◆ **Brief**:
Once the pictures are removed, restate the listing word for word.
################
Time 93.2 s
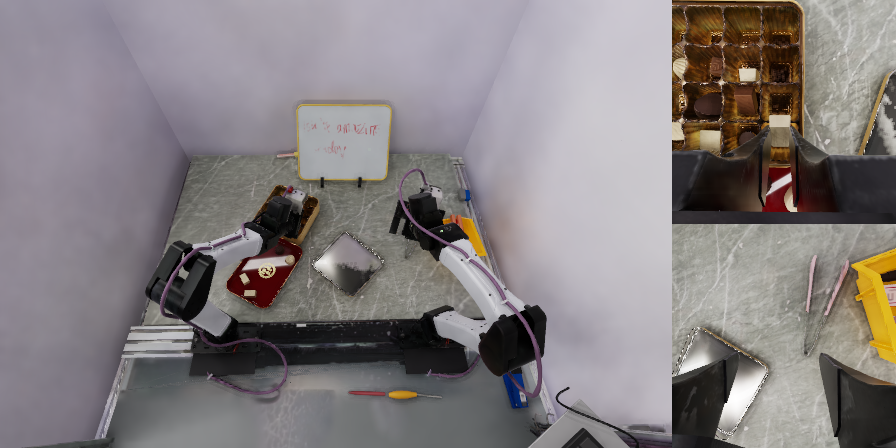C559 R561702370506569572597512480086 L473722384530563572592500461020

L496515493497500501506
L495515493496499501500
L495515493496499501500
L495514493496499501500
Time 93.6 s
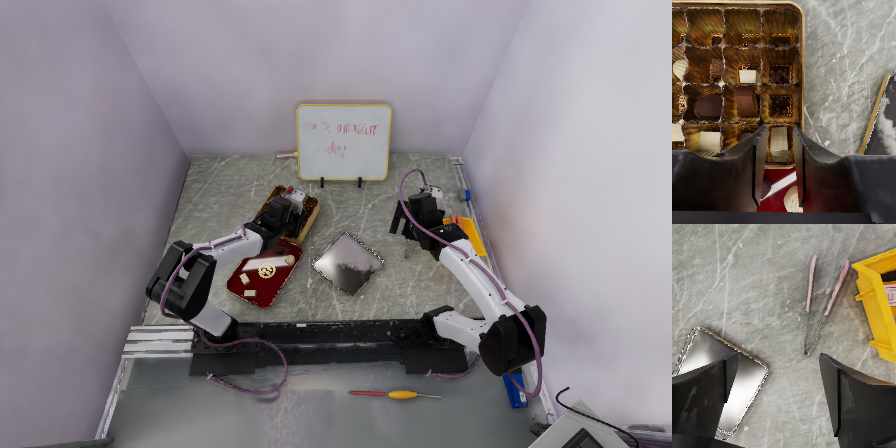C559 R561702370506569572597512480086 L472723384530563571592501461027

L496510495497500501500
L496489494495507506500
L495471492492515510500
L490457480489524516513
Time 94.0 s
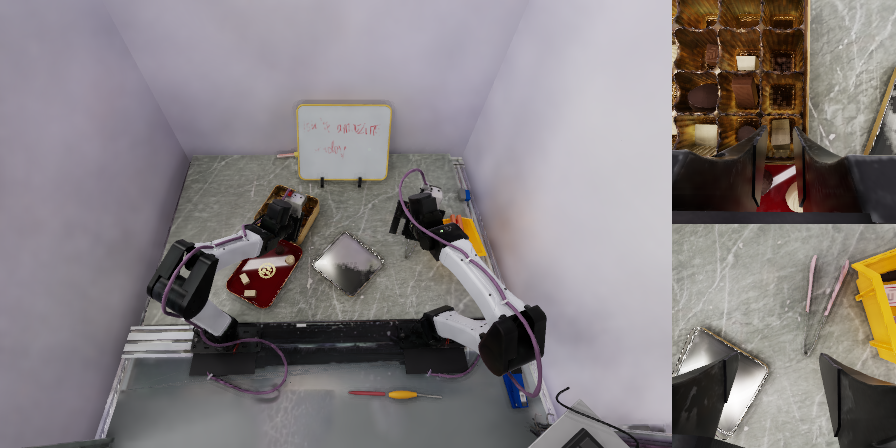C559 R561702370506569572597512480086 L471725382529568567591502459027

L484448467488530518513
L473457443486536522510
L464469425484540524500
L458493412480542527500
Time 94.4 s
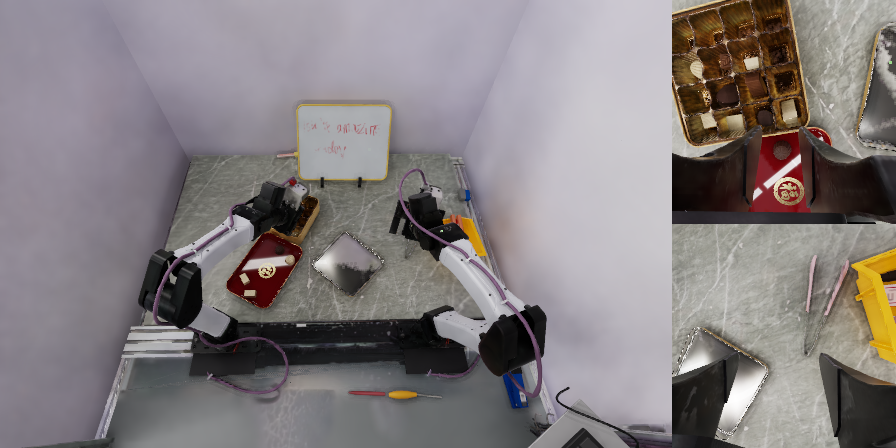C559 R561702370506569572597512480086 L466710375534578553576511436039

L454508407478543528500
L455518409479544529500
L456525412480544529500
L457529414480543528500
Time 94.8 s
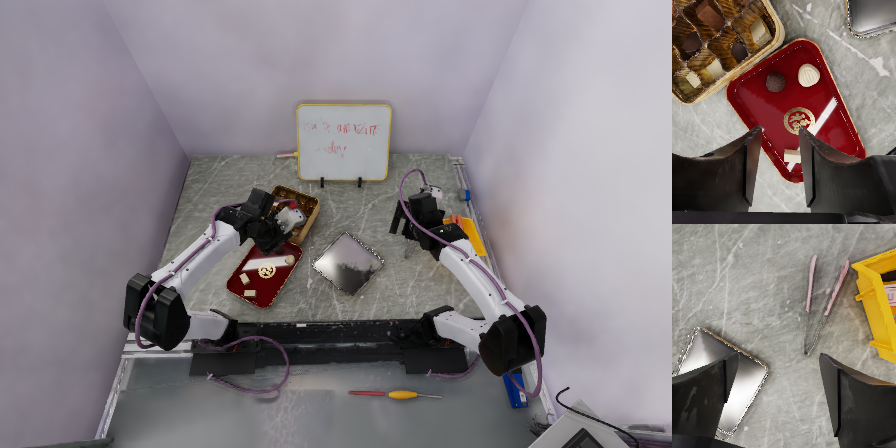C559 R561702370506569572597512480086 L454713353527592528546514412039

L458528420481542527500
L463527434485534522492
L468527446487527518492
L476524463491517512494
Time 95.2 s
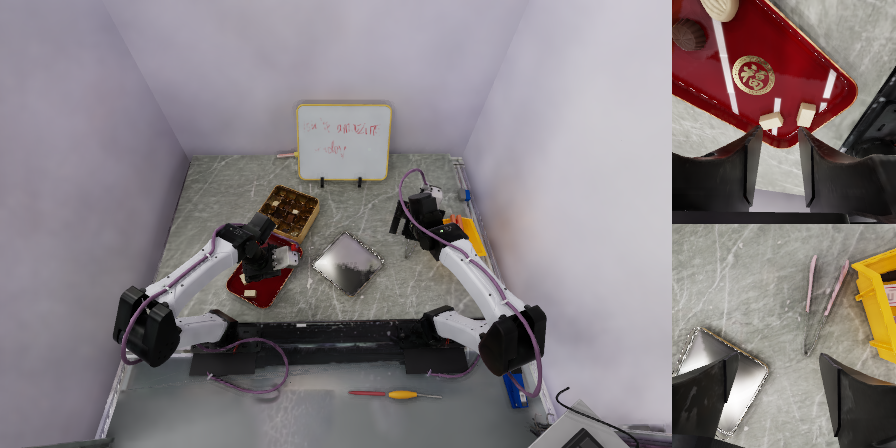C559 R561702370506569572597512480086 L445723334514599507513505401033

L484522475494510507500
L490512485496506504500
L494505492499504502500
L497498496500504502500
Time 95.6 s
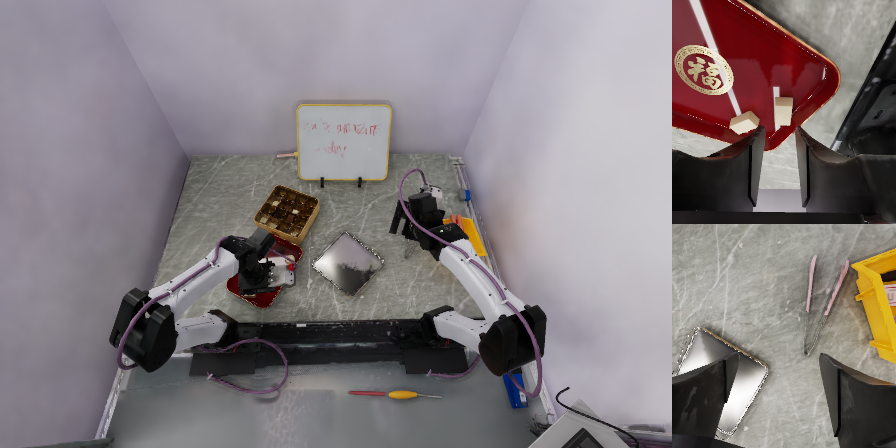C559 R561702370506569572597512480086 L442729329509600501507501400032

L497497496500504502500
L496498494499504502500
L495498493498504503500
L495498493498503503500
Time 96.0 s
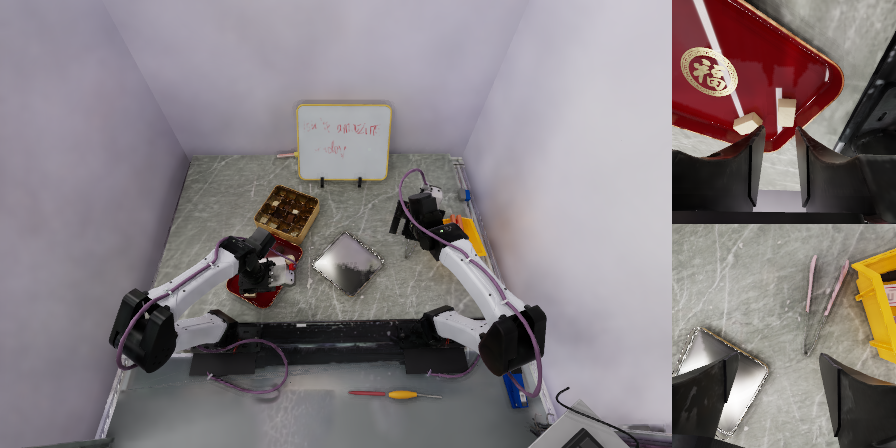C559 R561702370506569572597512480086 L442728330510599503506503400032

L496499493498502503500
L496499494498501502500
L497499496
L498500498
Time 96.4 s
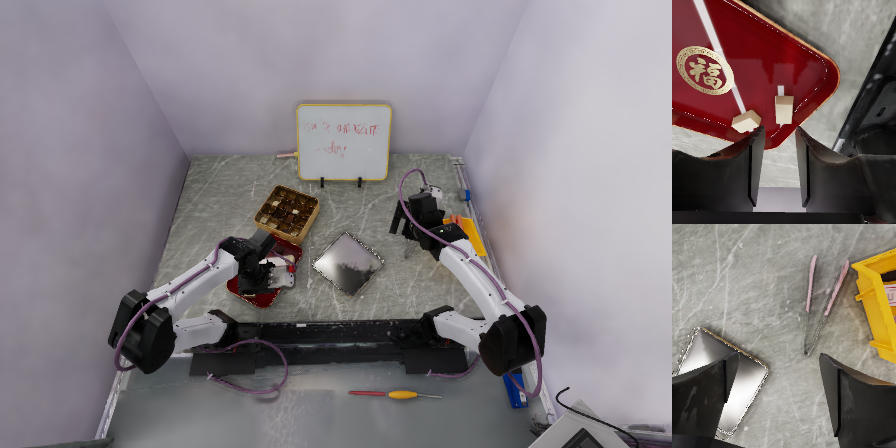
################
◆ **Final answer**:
Time 93.2 s
C559 R561702370506569572597512480086 L473722384530563572592500461020

L496515493497500501506
L495515493496499501500
L495515493496499501500
L495514493496499501500
Time 93.6 s
C559 R561702370506569572597512480086 L472723384530563571592501461027

L496510495497500501500
L496489494495507506500
L495471492492515510500
L490457480489524516513
Time 94.0 s
C559 R561702370506569572597512480086 L471725382529568567591502459027

L484448467488530518513
L473457443486536522510
L464469425484540524500
L458493412480542527500
Time 94.4 s
C559 R561702370506569572597512480086 L466710375534578553576511436039

L454508407478543528500
L455518409479544529500
L456525412480544529500
L457529414480543528500
Time 94.8 s
C559 R561702370506569572597512480086 L454713353527592528546514412039

L458528420481542527500
L463527434485534522492
L468527446487527518492
L476524463491517512494
Time 95.2 s
C559 R561702370506569572597512480086 L445723334514599507513505401033

L484522475494510507500
L490512485496506504500
L494505492499504502500
L497498496500504502500
Time 95.6 s
C559 R561702370506569572597512480086 L442729329509600501507501400032

L497497496500504502500
L496498494499504502500
L495498493498504503500
L495498493498503503500
Time 96.0 s
C559 R561702370506569572597512480086 L442728330510599503506503400032

L496499493498502503500
L496499494498501502500
L497499496
L498500498
Time 96.4 s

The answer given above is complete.